Stergioula Anastasia, Moutsatsos Argyris, Pantelis Evaggelos
Radiotherapy Department, Iatropolis Clinic, Athens, Greece.
Medical Physics Laboratory, Medical School, National and Kapodistrian University of Athens, Athens, Greece.
Clin Transl Radiat Oncol. 2024 Jul 25;48:100821. doi: 10.1016/j.ctro.2024.100821. eCollection 2024 Sep.
Radiosurgery has been extensively studied for its efficacy and safety in the management of trigeminal neuralgia (TN). However, among the plethora of relevant studies in the literature, only a restricted number have been conducted targeting an elongated trigeminal nerve segment with the CyberKnife radiosurgery (CKRS) system. Herein, we report long-term clinical outcomes of TN patients treated with CKRS.
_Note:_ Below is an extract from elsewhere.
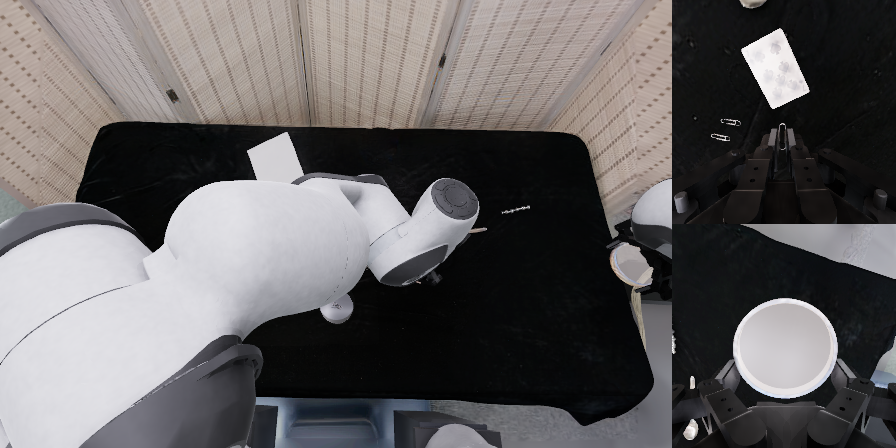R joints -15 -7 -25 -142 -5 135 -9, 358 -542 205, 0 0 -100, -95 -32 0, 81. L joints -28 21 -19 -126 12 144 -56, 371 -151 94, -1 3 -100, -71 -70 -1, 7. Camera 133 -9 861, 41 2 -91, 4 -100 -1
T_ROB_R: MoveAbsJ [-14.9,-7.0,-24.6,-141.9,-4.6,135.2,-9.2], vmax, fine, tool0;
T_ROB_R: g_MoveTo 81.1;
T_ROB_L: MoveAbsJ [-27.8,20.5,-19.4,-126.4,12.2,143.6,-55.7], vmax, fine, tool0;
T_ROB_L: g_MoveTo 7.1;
Fifty patients treated with CKRS for medically refractory TN were analyzed. Pain response and sensory dysfunction post CKRS were assessed using the Barrow Neurological Institute (BNI) scale. Kaplan-Meier analysis was used to assess the maintenance of pain control and the risk of onset of facial numbness. The Cox proportional hazards regression model was employed for both univariate and multivariate analyses to identify predictive factors among the collected variables.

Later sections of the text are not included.